Of course, every Elmer Fudd needs their Bugs Bunny, and boy, does that describe Olin’s human tornado of carnal destruction, who sows so much madcap chaos by film’s end that you half-expect the set to come crashing down around her. If Oldman—who at this point in his career was known for playing seedy, dangerous types—is at his unhinged best, Olin is outright feral. To say she steals the film is an understatement: she outright takes it and makes it her bitch. It’s a physical performance in every sense of the word—not only does she wield her body as a weapon in the name of seduction, she actually uses it as a weapon at various points. (During the most impressive set piece, which involves a brutal car crash and Olin’s attempts to extricate herself from the wreckage with her hands cuffed behind her back, the actor performed all her own stunts.)

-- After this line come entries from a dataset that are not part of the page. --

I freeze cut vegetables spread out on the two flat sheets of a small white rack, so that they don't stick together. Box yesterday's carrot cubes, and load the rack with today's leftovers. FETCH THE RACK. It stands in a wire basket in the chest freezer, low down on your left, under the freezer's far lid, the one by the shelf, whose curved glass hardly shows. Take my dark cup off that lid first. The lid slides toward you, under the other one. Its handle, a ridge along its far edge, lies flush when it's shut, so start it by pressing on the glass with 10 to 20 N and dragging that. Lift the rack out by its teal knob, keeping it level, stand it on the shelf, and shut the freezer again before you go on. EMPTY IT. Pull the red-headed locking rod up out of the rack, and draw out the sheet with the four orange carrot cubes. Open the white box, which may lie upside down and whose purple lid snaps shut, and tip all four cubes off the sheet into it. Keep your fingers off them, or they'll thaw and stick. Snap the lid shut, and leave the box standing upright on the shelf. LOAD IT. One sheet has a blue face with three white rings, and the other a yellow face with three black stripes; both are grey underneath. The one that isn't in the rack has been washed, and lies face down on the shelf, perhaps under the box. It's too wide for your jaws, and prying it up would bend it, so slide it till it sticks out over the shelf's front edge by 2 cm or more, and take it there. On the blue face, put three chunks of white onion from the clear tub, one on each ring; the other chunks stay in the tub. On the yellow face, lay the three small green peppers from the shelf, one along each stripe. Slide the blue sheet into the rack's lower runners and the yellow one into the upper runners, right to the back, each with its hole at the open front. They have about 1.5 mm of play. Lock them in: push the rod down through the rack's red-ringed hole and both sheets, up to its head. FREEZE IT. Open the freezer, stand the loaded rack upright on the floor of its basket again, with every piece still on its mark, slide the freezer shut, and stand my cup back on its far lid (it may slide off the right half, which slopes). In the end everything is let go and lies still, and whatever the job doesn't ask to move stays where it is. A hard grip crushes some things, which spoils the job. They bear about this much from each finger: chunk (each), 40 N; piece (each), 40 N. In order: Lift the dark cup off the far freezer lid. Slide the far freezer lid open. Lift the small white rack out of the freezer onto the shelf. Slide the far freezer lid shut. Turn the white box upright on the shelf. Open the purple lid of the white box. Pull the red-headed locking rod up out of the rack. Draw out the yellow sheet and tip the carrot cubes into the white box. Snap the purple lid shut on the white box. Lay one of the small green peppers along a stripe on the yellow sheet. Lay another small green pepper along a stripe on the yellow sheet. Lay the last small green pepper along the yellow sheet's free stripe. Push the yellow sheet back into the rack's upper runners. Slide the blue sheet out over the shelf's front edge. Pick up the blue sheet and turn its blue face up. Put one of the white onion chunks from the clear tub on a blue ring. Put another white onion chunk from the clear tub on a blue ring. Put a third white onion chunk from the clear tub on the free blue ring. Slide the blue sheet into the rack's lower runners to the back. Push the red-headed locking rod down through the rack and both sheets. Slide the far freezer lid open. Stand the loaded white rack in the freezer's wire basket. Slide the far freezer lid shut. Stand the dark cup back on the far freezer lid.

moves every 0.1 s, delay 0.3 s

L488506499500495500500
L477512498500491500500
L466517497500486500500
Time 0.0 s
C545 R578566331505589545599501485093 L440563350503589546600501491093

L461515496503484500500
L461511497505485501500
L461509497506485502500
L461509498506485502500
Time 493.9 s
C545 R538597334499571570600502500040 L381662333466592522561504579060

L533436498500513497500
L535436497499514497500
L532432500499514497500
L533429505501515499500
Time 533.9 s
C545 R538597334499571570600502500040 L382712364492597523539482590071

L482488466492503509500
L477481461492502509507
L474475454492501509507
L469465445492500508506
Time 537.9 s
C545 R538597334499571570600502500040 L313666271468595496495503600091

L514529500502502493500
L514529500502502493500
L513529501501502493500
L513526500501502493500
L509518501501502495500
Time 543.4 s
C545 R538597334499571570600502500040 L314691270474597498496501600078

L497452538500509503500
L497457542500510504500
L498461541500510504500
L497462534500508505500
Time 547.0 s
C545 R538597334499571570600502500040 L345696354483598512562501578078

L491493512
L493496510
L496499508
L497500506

Great as Oldman and Olin are, this is hardly a two-hander; like pretty much every ‘90s neo-noir, Romeo is Bleeding boasts an absolutely stacked cast, featuring Juliet Lewis, Roy Scheider, Dennis Farina, Annabella Sciorra, Michael Wincott, Will Paton, Ron Perlman, James Cromwell, and David Proval.
What really distinguishes Romeo is Bleeding, beyond the slapstick carnage, is the dreamlike sense of menace that pervades it. In this regard, it seems in line with David Lynch’s style (Mark Isham’s jazzy score, by turns wildly rococo and hauntingly soulful, often recalls Angelo Badalamanti’s work), although like Tarantino, it would be wrong to suggest any overt influence there.
There was something in the water supply during the first half of the ‘90s that saw any number of filmmakers crafting these unnerving, uber-nihilistic, psychosexual crime films, many of which were based on the writings of post-war pulp novelists like Jim Thompson and Charles WIlleford. Though a wholly original script, Romeo is Bleeding has so much in common with their deranged sensibilities that you’d be forgiven for assuming it was adapted from one of their forgotten books.
Generally, the meaner, sleazier, and weirder the crime film, the more critics and audiences hate it. For every Pulp Fiction or Fargo that manages to break through, there are a dozen Romeo is Bleedings, generally savaged upon release and then mostly forgotten, save for in the hearts of cult film fanatics and noir completists. In the case of Romeo is Bleeding, Oldman’s star performance certainly helped keep it from falling into total obscurity, being that he would go on to be one of the most acclaimed and sought-after stars of the next several decades.
But now, 30 years after its debut, it deserves to be rediscovered and recognized as the type of everything-including-the-kitchen-sink noir nightmare that has all but disappeared from screens.
“Romeo is Bleeding” is streaming on several ad-based services, and is also available for digital rental or purchase.